The U.S. has, like Israel and Iraq, imposed heavy military censorship. We learn only what the government wants us to know, when they want us to know it. After all, notes a story in the pro-war New York Times, “if the press had more access to unfavorable information, evidence, say that equipment was malfunctioning or a particular tactic had gone awry [or that there were high Iraqi civilian casualties], the journalists would focus on it.”

It was months before we found out what really happened in Panama, where the Defense Department lied to us about the accuracy of its mega-billion stealth bombers and the number of civilian deaths. That is why, on every aspect of this war, I apply another one of my rules: never believe anything the government says; it is virtually always lying.

But isn’t this unpatriotic? Aren’t I, as a loyal American, required to support a federal war?
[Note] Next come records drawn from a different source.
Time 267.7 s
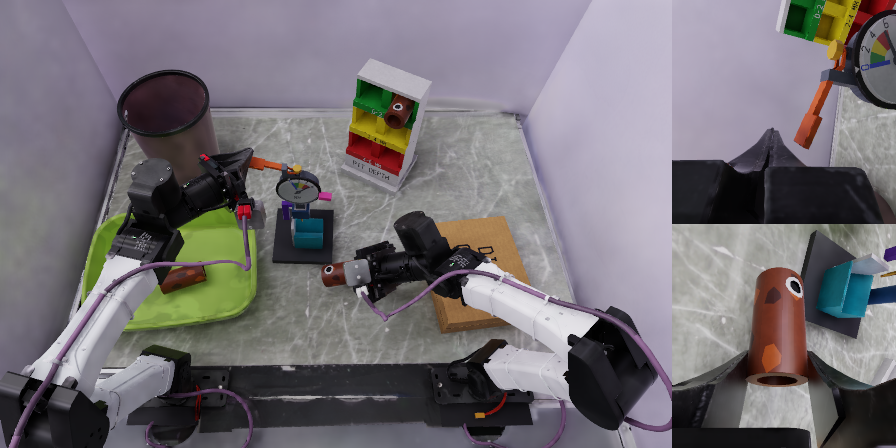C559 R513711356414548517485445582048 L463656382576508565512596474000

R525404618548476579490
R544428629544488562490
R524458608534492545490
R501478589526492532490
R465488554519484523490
No, true patriotism means love of America, her history, her people, her land, her culture, and her values — not love of their enemy, the U.S. government. But shouldn’t all the arguments stop until the shooting does? No, this is precisely the time for the debate to be turned on high, for this is when the state can most easily steal our freedoms and our money.

We have no business mixing in the ancient hatreds of the Middle East — not with our taxes, not with our weapons, not with our sons and daughters. There is only one way to “support our troops,” and that is to bring them home, and keep them out of foreign wars. As the Founding Fathers knew, we can’t have a constitutional republic at home and an empire abroad. Yet that seems like ancient history.

If Bush can galvanize the American people for war against a small, poor, low-tech country whose GNP is less than 1% of ours by portraying it as a nuclear-armed world threat, then he can get away with anything. When the Emperor George proclaims a war tax, a draft, or a Newer Deal, there will be hosannas. Fasten your economic seatbelt, as this Caesar Augustus wanna-be bombs and bribes his way towards the New World Order.